Latest revision as of 16:07, 12 February 2024

GoogleSummer 2016logo.jpg

Google Summer of Code 2024 @ Open Genome Informatics

Google Summer of Code is a global program that offers students, developers, and other contributors stipends to write code for various open-source software projects. We work with many open-source, free software, and technology-related groups to identify and fund projects over a 12+ week period. Since its inception seventeen years ago, the program has brought together over 20,000 successful participants from 116 countries, 850+ open-source organizations, and has generated over 45 million lines of code. Through Google Summer of Code, accepted applicants are paired with a mentor or mentors from the participating projects, thus gaining exposure to real-world software development scenarios and the opportunity for employment in areas related to their academic pursuits. In turn, the participating projects are able to more easily identify and bring in new developers. Best of all, more source code is created and released for the use and benefit of all.

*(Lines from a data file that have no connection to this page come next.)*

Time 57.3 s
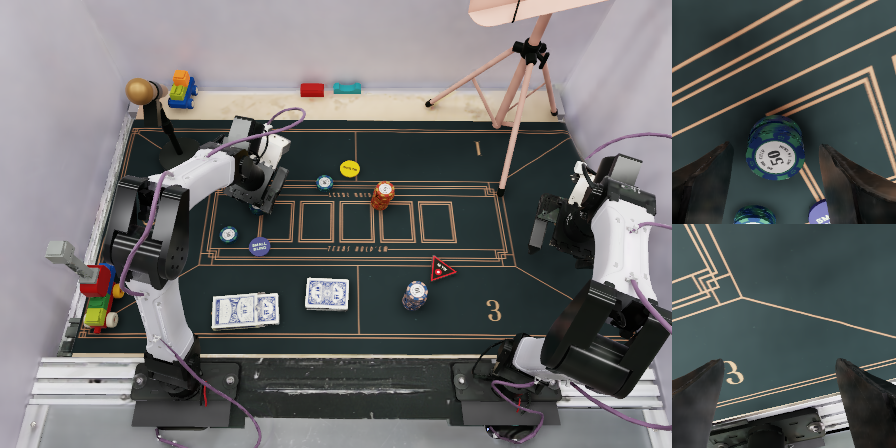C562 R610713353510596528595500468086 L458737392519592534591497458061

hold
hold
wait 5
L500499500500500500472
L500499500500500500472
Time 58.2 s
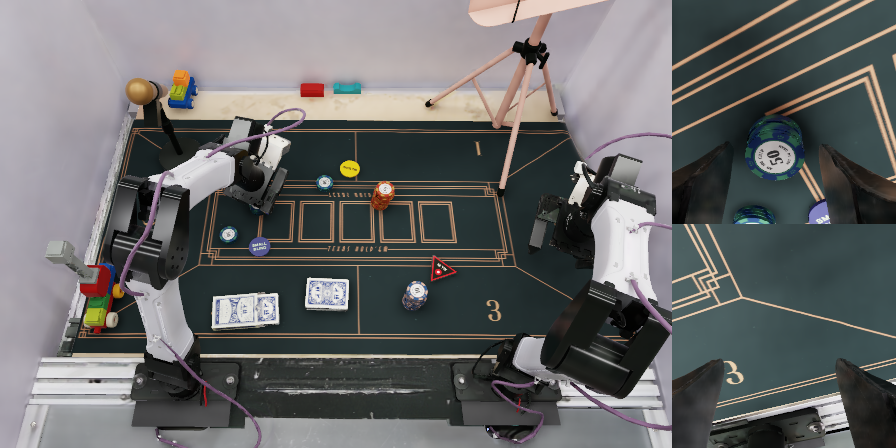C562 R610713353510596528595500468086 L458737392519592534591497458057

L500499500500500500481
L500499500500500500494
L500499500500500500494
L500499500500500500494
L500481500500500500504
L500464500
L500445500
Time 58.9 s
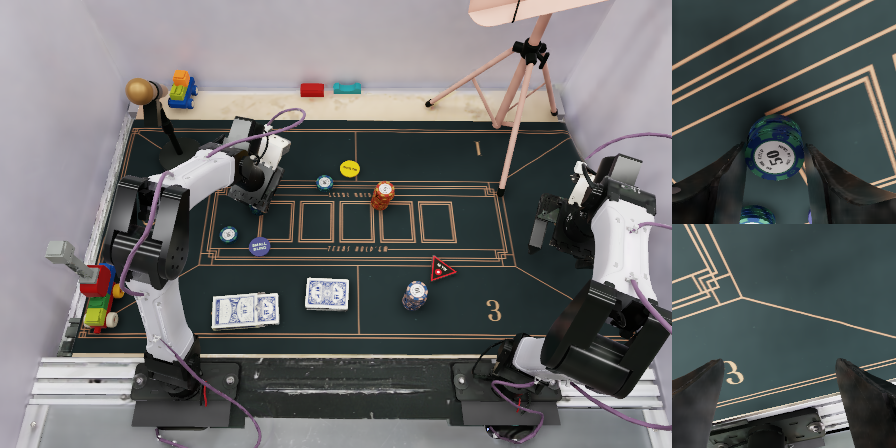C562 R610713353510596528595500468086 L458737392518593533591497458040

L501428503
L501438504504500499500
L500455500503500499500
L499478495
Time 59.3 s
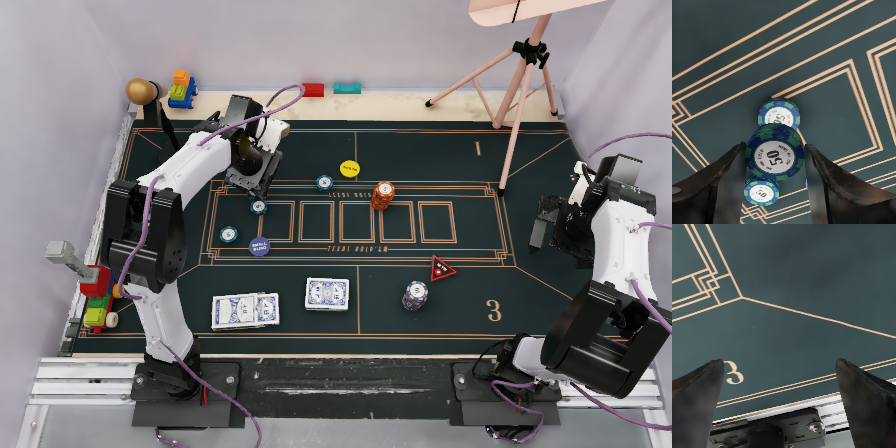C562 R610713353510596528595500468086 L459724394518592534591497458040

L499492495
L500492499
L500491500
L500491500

The program is open to students and to beginners in open source software development. The length of the projects is 90, 175 and 350-hours, and there is an option to extend the program from the standard 12 weeks up to 22 weeks. (Excerpt from the Google Summer of Code website)

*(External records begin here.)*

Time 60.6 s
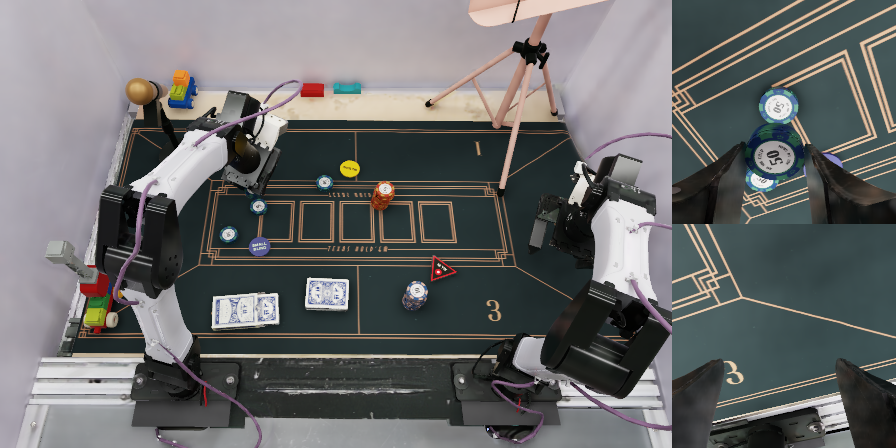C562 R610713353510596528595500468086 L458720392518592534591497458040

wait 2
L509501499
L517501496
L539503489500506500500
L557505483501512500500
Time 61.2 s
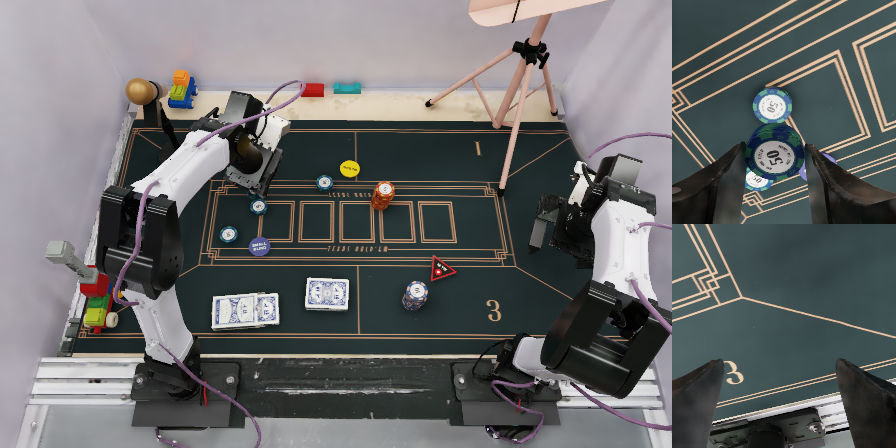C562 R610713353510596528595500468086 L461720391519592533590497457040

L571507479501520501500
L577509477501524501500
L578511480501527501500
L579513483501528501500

Since 2011, the Open Genome Informatics group has served as an "umbrella organization" to a variety of bioinformatics projects, including GMOD and its software projects -- JBrowse, Apollo, Chado, Galaxy etc.; Mouse Genome Informatics; OICR; Reactome; WormBase; and Bioconda.

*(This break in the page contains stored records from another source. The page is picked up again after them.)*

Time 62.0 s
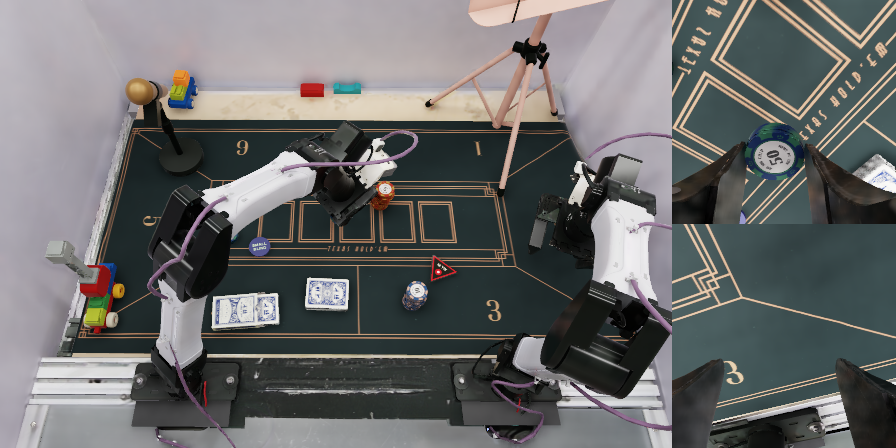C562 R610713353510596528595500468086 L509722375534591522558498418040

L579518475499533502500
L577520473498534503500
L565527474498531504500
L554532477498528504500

More information about this year's participating bioinformatics groups can be found here.

To learn more about this year's event and how GSoC works, please refer to the FAQ.

Mailing lists, IRC, and other ways to get in touch

Project Ideas

Got an idea for a GSOC project? Add it here. Ideas will be included in the proposal we send to GSOC, and great ideas make for a great proposal, so please add yours now.

These projects can use a broad set of skills, technologies, and domains, such as GUIs, database integration, and algorithms. Students are also encouraged to propose their own ideas related to our projects. If you have strong computer skills and have an interest in biology or bioinformatics, you should definitely apply!
Do not hesitate to propose your own project idea: some of the best applications we see are by students that go this route. As long as it is relevant to one of our projects, we will give it serious consideration. Creativity and self-motivation are great traits for open-source programmers.

Preparing for GSoC 2024

Right now it is the organization application process for GSoC - we won't know if Open Genome Informatics has been accepted as a GSOC 2024 mentoring organization until February 22nd. Nevertheless, it is a perfect time if students would like to talk to mentors about project ideas. If you are interested in mentoring, please check the Mentors section below, and contact the organization admin.

Contributors

More information about writing your application will be available closer to the start of the student application period.

Mentors

We encourage mentors and mentoring organizations to think about new projects year-round! If you'd like help with your ideas page or your separate mentoring org application, please feel to contact the organization admins. Links to advice about mentoring and other resources are available.

Source Code

Genome and bioinformatics projects that participate in the Open Genome Informatics group maintain there own source code repositories.